Bangalore: Indian scientists have discovered three new species of bacteria in the upper atmosphere. The bacteria, highly resistant to ultra-violet radiation, are not found elsewhere on Earth, leading to speculation on whether they are extra-terrestrial in origin.
The Indian Space Research Organisation announced on Monday that the bacteria had been found in the upper stratosphere.

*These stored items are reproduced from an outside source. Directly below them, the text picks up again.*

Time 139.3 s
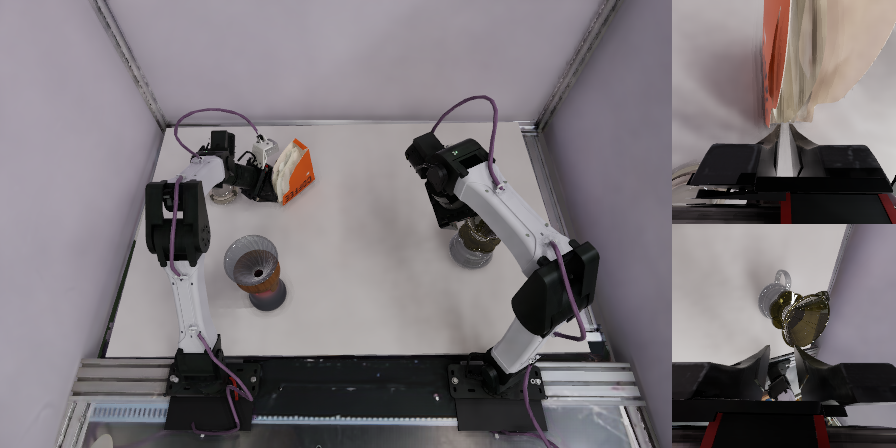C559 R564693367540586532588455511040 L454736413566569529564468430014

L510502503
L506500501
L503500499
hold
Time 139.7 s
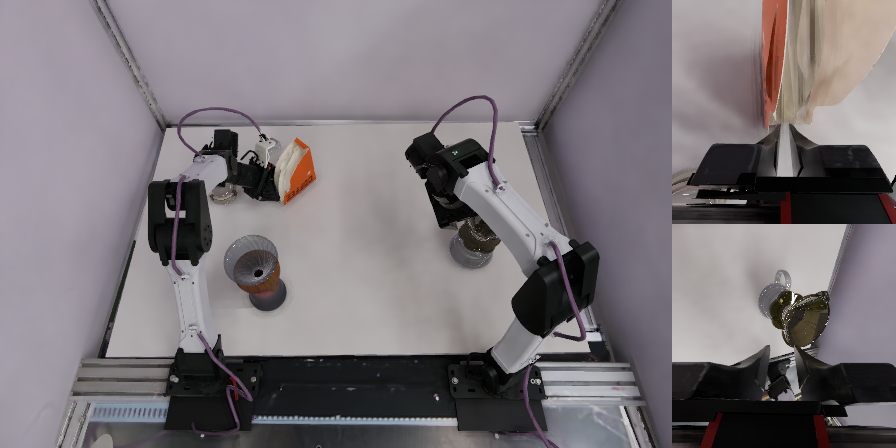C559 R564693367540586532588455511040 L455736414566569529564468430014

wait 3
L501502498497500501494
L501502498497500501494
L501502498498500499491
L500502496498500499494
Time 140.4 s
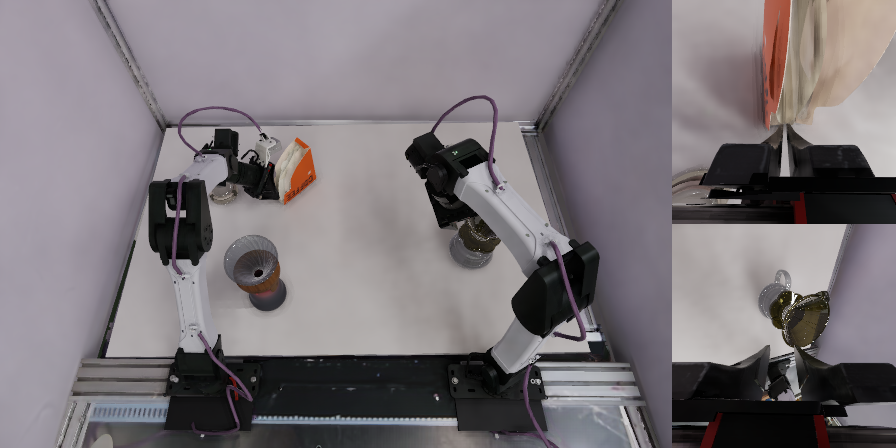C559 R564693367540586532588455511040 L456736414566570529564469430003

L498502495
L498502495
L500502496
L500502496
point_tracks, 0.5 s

“All the three newly identified species had significantly higher UV resistance compared to their nearest phylogenetic neighbours. One of the three, identified as a member of the genus Janibacter, has been named Janibacter hoylei, the second Bacillus isronensis, and the third Bacillus aryabhata,” ISRO said in a release.
“While the present study does not conclusively establish the extra-terrestrial origin of micro-organisms, it does provide positive encouragement to continue the work in our quest to explore the origin of life,” it said, adding: “The precautionary measures and controls operating in this experiment inspire confidence that these species were picked up in the stratosphere.”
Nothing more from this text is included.